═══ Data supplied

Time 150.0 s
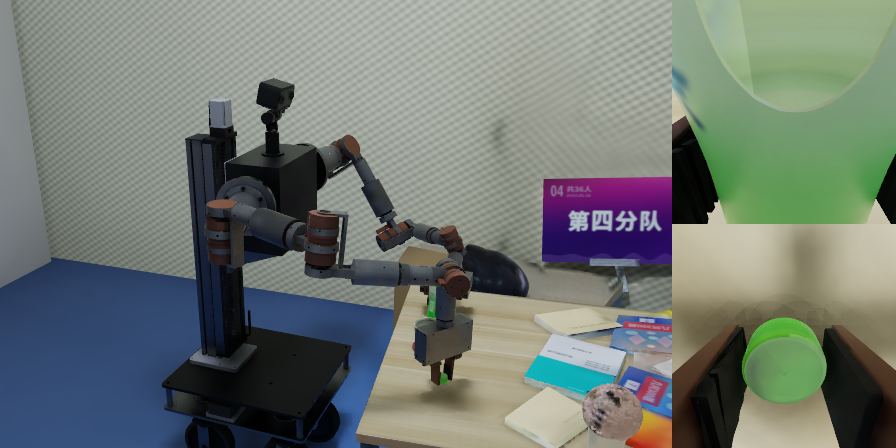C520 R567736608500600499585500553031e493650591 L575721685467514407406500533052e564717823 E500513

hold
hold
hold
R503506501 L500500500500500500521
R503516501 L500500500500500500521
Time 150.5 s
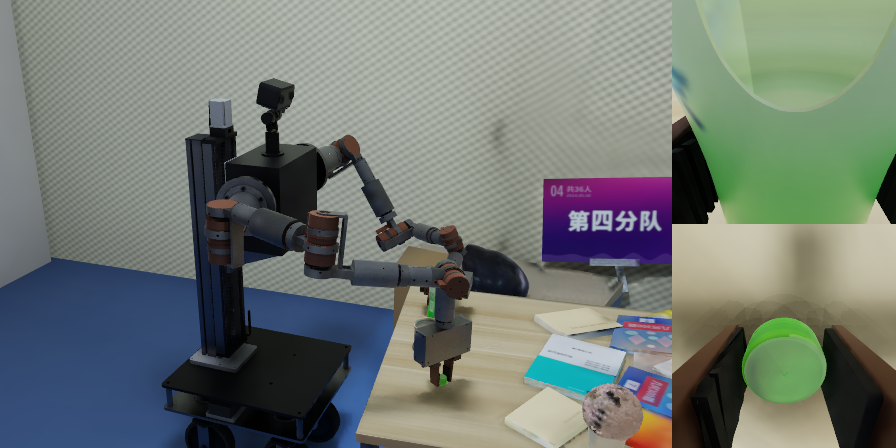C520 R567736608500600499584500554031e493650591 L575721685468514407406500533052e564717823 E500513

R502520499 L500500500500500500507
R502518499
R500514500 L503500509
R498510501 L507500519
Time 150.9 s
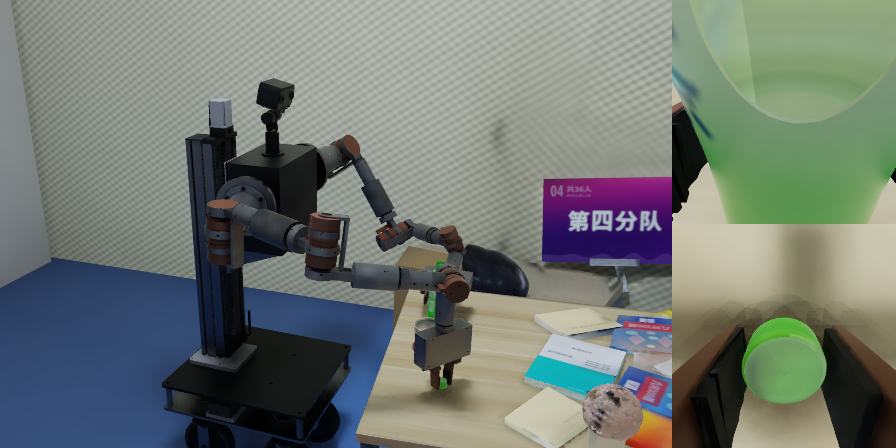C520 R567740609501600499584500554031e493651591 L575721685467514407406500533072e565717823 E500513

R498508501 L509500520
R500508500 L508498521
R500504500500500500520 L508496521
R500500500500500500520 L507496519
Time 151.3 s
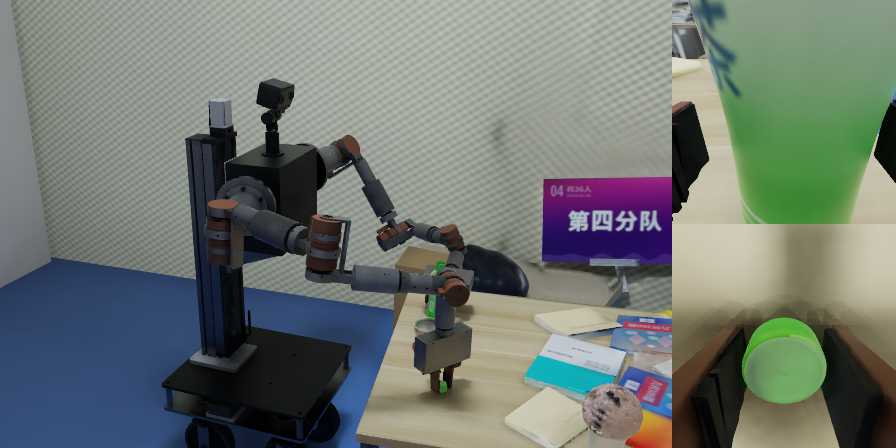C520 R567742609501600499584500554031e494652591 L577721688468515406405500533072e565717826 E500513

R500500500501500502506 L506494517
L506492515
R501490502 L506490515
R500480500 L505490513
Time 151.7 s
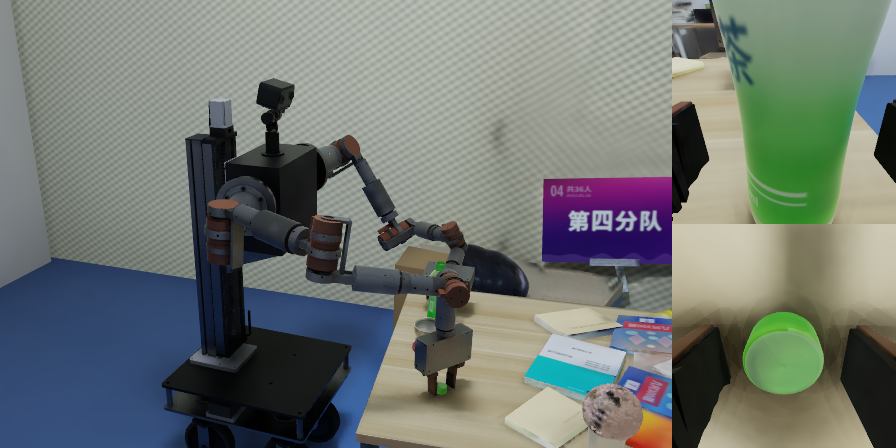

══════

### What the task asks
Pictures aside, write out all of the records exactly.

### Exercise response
Time 150.0 s
C520 R567736608500600499585500553031e493650591 L575721685467514407406500533052e564717823 E500513

hold
hold
hold
R503506501 L500500500500500500521
R503516501 L500500500500500500521
Time 150.5 s
C520 R567736608500600499584500554031e493650591 L575721685468514407406500533052e564717823 E500513

R502520499 L500500500500500500507
R502518499
R500514500 L503500509
R498510501 L507500519
Time 150.9 s
C520 R567740609501600499584500554031e493651591 L575721685467514407406500533072e565717823 E500513

R498508501 L509500520
R500508500 L508498521
R500504500500500500520 L508496521
R500500500500500500520 L507496519
Time 151.3 s
C520 R567742609501600499584500554031e494652591 L577721688468515406405500533072e565717826 E500513

R500500500501500502506 L506494517
L506492515
R501490502 L506490515
R500480500 L505490513
Time 151.7 s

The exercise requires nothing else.